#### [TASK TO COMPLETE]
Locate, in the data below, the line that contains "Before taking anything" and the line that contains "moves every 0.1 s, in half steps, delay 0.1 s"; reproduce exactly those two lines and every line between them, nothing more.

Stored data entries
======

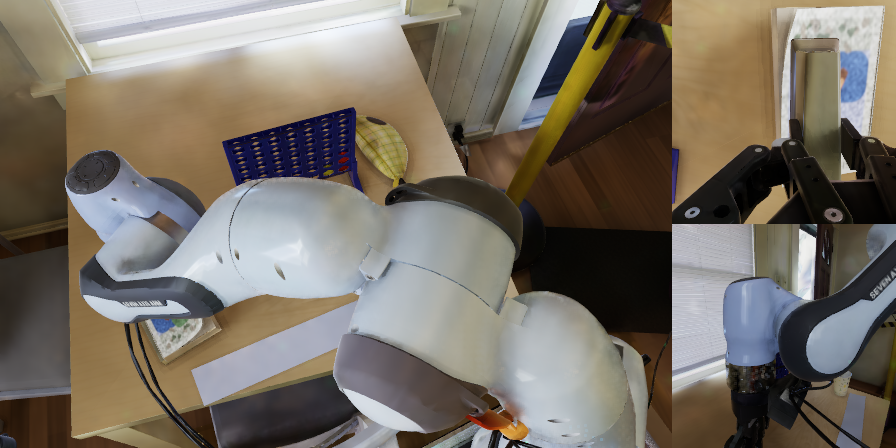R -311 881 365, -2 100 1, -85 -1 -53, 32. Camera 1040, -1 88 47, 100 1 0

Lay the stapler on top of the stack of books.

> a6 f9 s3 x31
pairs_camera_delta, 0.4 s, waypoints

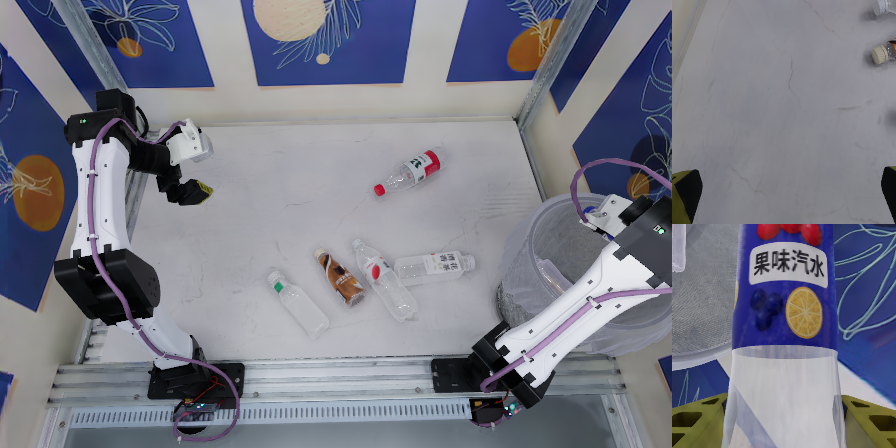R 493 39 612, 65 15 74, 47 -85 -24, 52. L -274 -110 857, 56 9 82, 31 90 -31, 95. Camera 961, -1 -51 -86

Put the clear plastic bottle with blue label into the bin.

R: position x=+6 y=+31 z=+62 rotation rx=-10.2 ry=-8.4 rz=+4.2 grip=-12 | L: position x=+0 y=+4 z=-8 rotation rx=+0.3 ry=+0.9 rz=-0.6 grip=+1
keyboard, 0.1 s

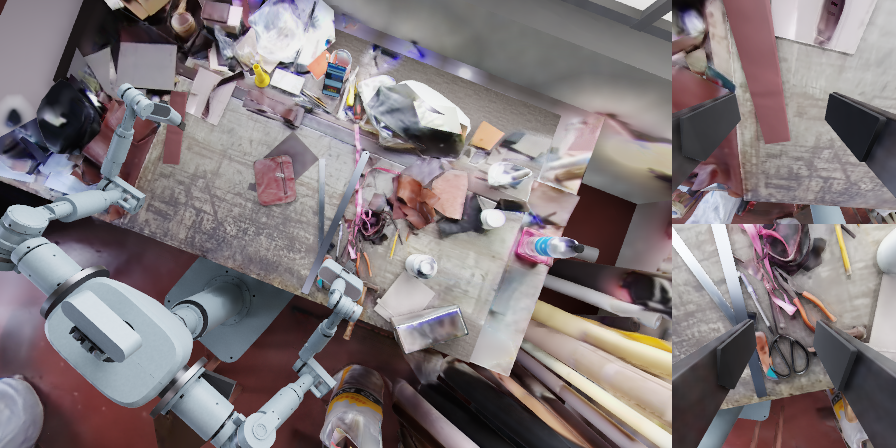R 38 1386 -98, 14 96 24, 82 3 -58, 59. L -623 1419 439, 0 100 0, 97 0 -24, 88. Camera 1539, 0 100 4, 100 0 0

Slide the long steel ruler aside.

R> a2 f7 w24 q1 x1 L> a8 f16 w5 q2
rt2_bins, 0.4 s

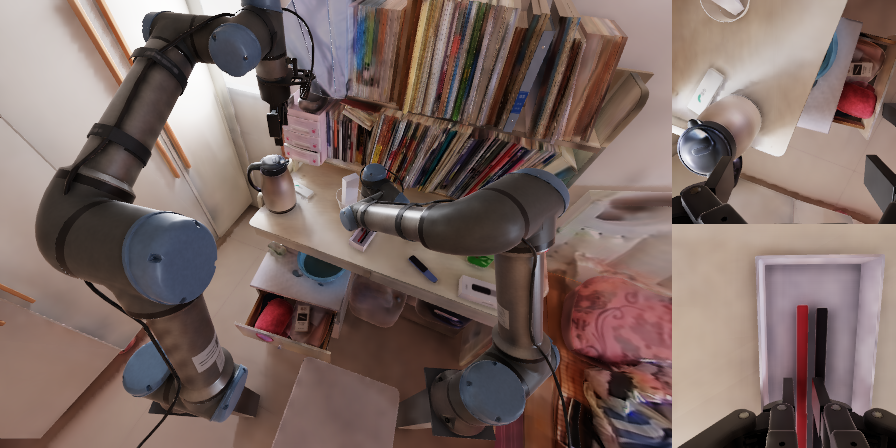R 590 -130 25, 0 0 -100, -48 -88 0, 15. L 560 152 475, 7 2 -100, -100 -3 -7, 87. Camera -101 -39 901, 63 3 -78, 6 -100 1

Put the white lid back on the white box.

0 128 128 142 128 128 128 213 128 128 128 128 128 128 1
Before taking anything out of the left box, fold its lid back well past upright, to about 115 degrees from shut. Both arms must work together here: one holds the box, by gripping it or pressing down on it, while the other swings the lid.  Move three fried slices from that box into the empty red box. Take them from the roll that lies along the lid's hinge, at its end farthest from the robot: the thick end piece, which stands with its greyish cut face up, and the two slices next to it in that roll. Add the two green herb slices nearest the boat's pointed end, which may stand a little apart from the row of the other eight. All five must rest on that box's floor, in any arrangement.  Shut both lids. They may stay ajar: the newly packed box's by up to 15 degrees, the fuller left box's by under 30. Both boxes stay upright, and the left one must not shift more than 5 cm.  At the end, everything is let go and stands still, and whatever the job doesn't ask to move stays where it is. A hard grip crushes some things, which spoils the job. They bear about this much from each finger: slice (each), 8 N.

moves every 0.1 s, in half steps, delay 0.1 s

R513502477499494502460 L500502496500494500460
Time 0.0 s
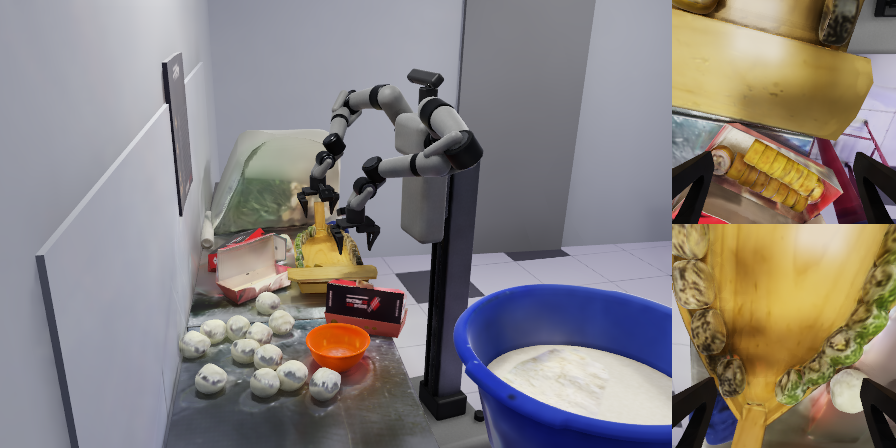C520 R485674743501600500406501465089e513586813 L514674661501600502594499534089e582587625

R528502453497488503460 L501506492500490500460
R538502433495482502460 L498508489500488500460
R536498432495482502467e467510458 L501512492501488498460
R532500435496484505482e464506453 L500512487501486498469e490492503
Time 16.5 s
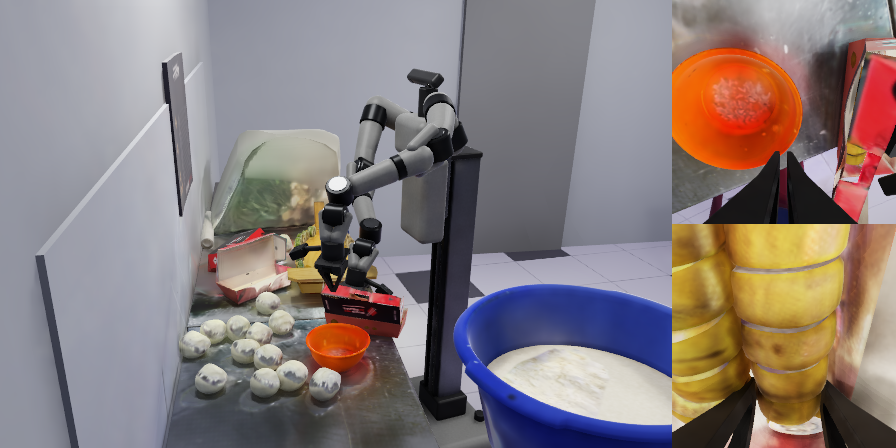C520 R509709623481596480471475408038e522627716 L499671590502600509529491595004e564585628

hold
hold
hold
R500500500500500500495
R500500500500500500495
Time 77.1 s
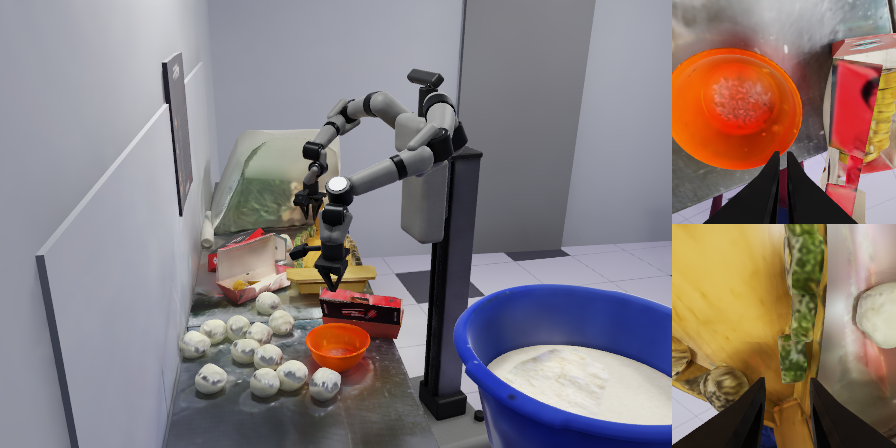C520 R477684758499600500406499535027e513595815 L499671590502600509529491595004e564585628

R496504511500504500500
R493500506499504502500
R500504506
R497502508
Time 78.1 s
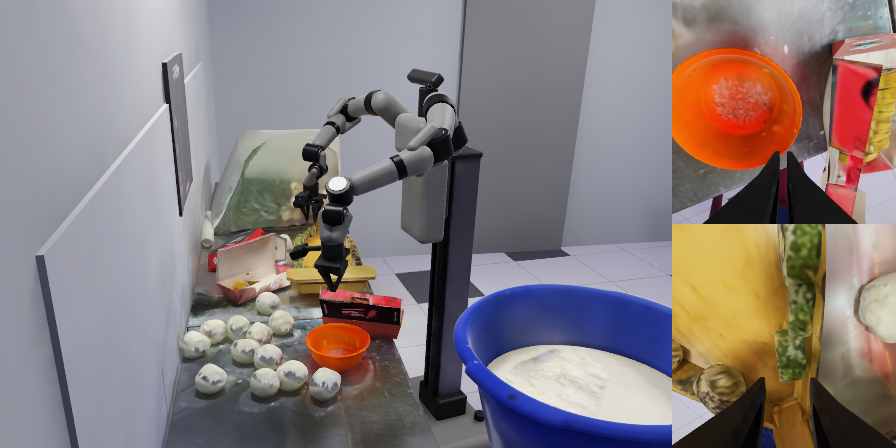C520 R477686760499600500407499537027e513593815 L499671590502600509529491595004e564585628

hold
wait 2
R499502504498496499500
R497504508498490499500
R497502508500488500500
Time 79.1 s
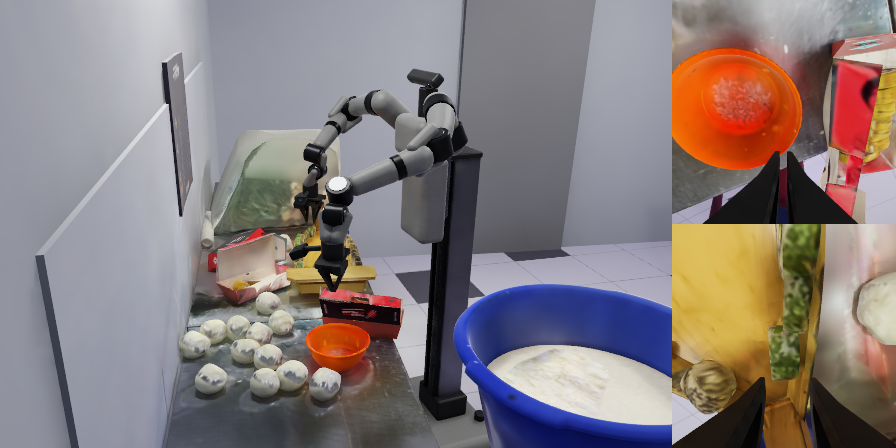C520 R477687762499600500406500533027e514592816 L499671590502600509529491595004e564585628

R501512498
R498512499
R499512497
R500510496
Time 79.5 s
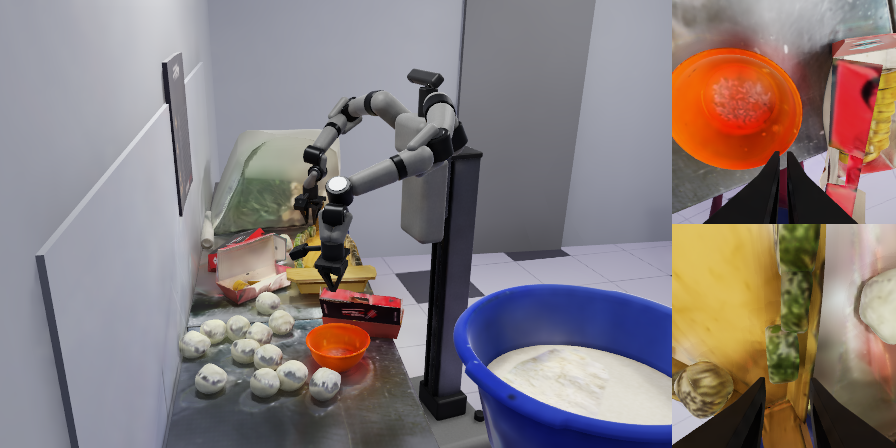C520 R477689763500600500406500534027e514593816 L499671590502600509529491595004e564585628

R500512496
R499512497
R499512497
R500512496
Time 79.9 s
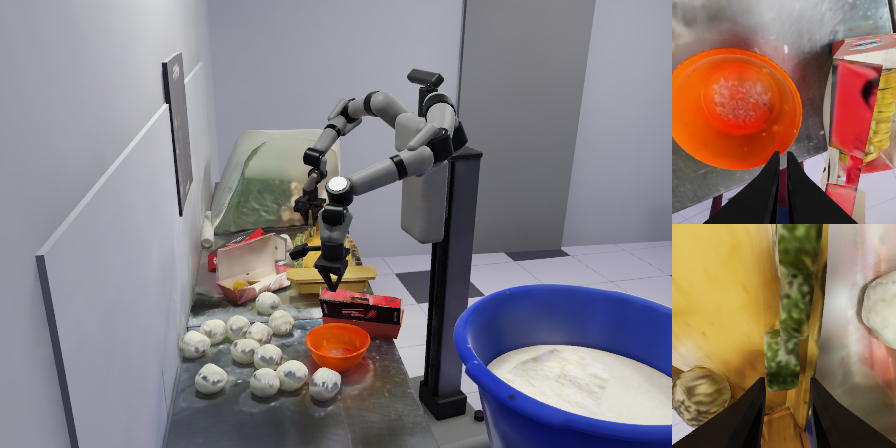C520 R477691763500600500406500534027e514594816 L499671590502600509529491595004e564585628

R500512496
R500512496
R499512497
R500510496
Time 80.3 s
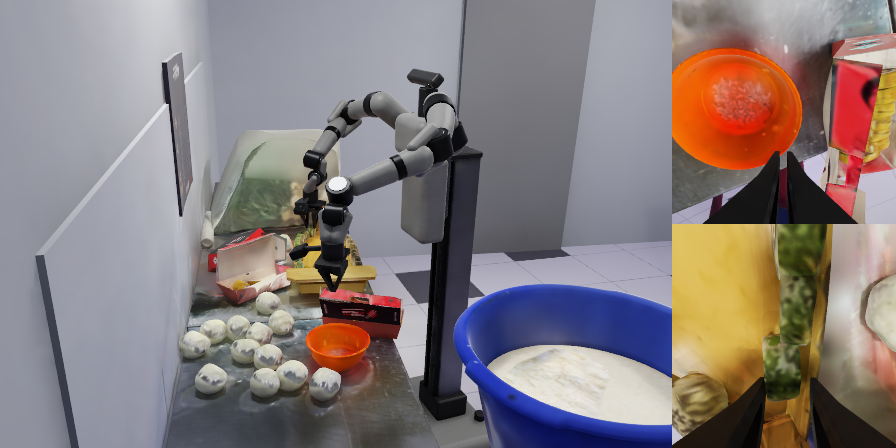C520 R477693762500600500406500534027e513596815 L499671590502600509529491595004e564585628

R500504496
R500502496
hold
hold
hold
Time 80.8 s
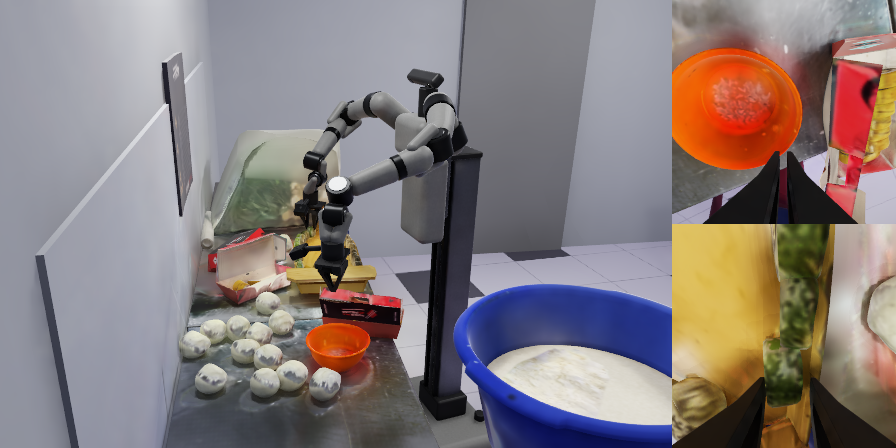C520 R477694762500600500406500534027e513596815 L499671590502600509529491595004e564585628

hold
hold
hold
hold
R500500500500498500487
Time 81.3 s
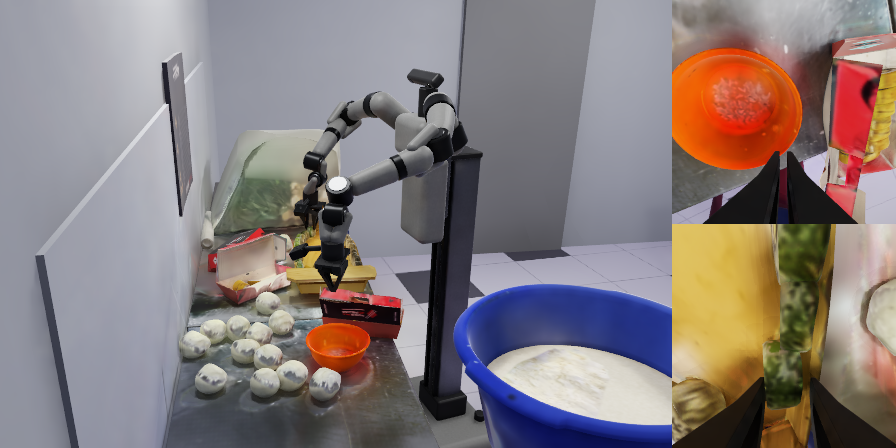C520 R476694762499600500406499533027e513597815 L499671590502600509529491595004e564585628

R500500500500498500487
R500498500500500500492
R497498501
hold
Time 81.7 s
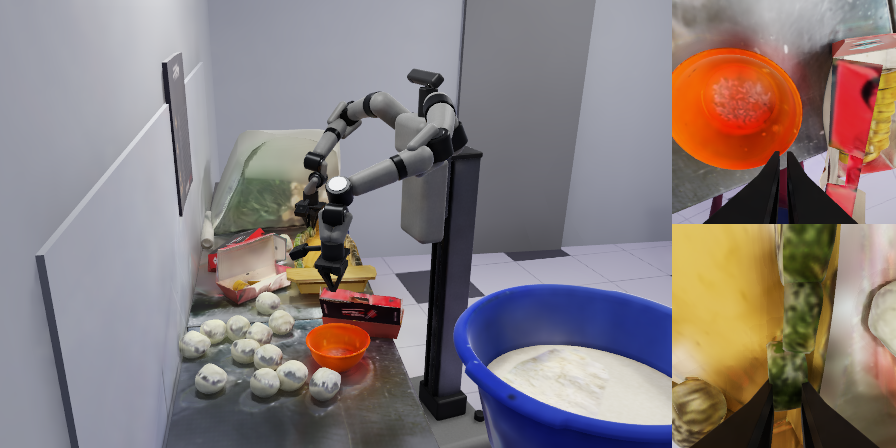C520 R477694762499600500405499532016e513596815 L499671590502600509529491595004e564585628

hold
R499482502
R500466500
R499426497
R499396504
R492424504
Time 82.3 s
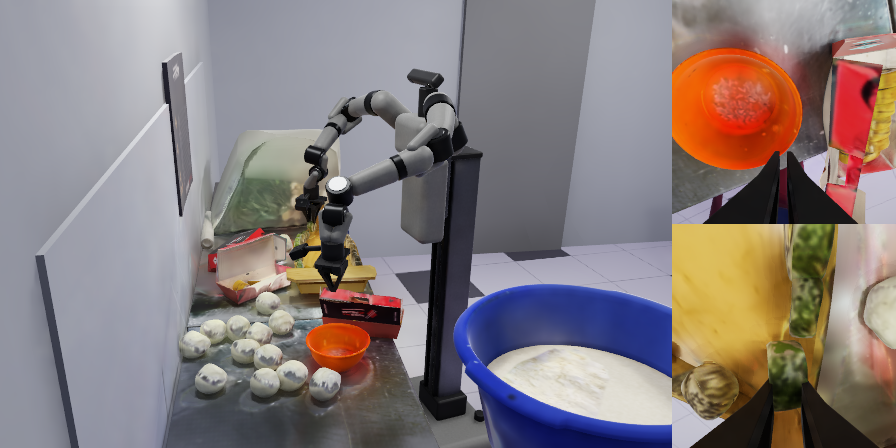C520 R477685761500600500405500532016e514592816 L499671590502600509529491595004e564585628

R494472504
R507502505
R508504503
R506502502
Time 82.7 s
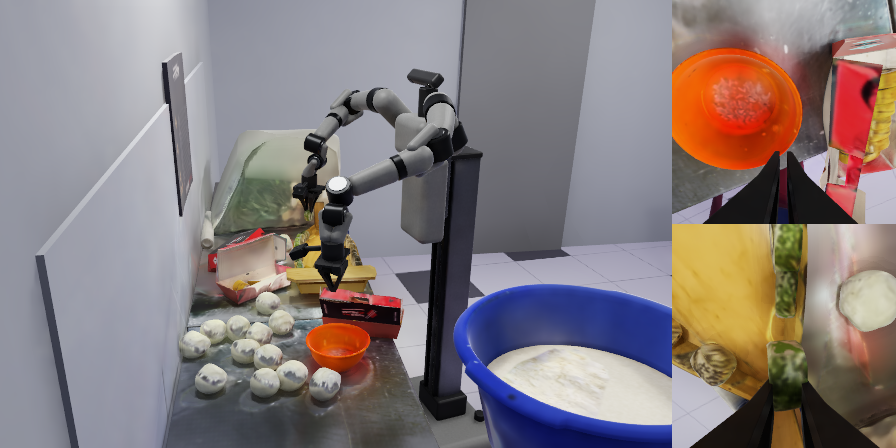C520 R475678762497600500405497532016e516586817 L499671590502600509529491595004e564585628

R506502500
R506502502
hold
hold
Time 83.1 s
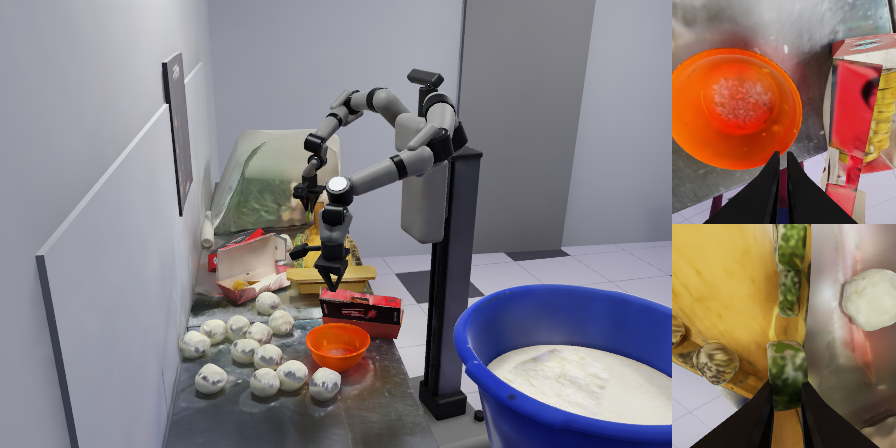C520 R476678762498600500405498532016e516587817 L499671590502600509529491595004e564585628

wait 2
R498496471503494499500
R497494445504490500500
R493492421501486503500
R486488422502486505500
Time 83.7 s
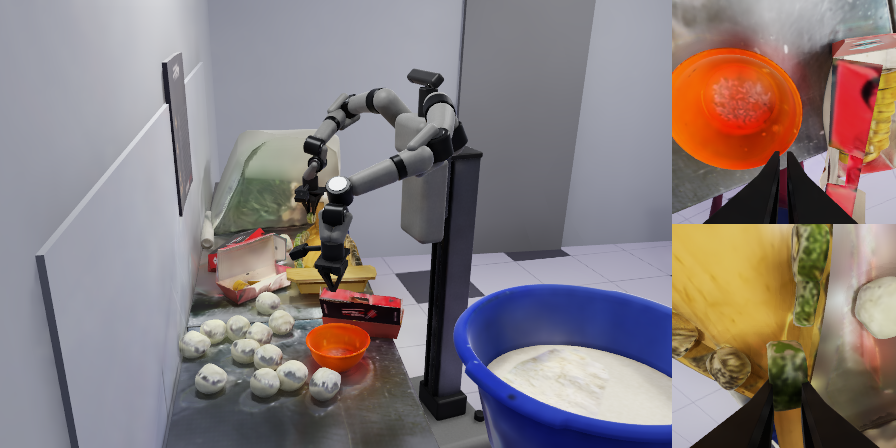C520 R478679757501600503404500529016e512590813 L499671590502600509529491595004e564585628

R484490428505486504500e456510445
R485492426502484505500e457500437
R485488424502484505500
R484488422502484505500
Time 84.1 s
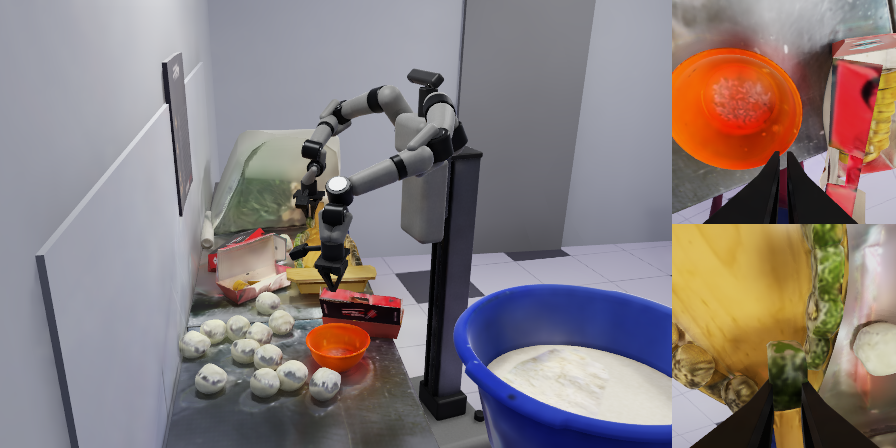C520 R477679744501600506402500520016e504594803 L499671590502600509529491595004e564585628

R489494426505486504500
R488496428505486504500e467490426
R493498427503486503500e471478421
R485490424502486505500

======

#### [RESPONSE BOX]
Before taking anything out of the left box, fold its lid back well past upright, to about 115 degrees from shut. Both arms must work together here: one holds the box, by gripping it or pressing down on it, while the other swings the lid.  Move three fried slices from that box into the empty red box. Take them from the roll that lies along the lid's hinge, at its end farthest from the robot: the thick end piece, which stands with its greyish cut face up, and the two slices next to it in that roll. Add the two green herb slices nearest the boat's pointed end, which may stand a little apart from the row of the other eight. All five must rest on that box's floor, in any arrangement.  Shut both lids. They may stay ajar: the newly packed box's by up to 15 degrees, the fuller left box's by under 30. Both boxes stay upright, and the left one must not shift more than 5 cm.  At the end, everything is let go and stands still, and whatever the job doesn't ask to move stays where it is. A hard grip crushes some things, which spoils the job. They bear about this much from each finger: slice (each), 8 N.

moves every 0.1 s, in half steps, delay 0.1 s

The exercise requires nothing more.